[ARROW-11400] [Python] Pickled ParquetFileFragment has invalid partition_expresion with dictionary type in pyarrow 2.0 - ASF JIRA

XML

Word

Printable

JSON

Details

Type: Bug
Status: Resolved
Priority: Minor
Resolution: Fixed
Affects Version/s: None
Fix Version/s: 4.0.0
Component/s: Python
Labels:
- dataset
- pull-request-available

External issue URL:
https://github.com/apache/arrow/issues/27291

Description

From https://github.com/dask/dask/pull/7066#issuecomment-767156623

Simplified reproducer:

import pyarrow.parquet as pq
import pyarrow.dataset as ds

table = pa.table({'part': ['A', 'B']*5, 'col': range(10)})
pq.write_to_dataset(table, "test_partitioned_parquet", partition_cols=["part"])

# with partitioning_kwargs = {} there is no error
partitioning_kwargs = {"max_partition_dictionary_size": -1}
dataset = ds.dataset(
    "test_partitioned_parquet/", format="parquet", 
    partitioning=ds.HivePartitioning.discover( **partitioning_kwargs)
)

frag = list(dataset.get_fragments())[0]

Querying this fragment works fine, but after serialization/deserialization with pickle, it gives errors (and with the original data example I actually got a segfault as well):

In [16]: import pickle

In [17]: frag2 = pickle.loads(pickle.dumps(frag))
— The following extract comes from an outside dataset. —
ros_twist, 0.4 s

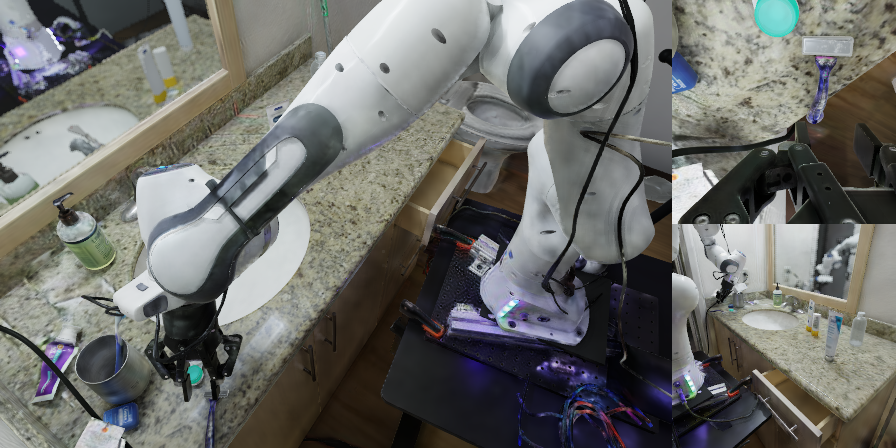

In [19]: frag2.partition_expression
...
UnicodeDecodeError: 'utf-8' codec can't decode byte 0xf1 in position 16: invalid continuation byte

In [20]: frag2.to_table(schema=schema, columns=columns)
Out[20]: 
pyarrow.Table
col: int64
part: dictionary<values=string, indices=int32, ordered=0>

In [21]: frag2.to_table(schema=schema, columns=columns).to_pandas()
...
~/miniconda3/envs/arrow-20/lib/python3.8/site-packages/pyarrow/table.pxi in pyarrow.lib.table_to_blocks()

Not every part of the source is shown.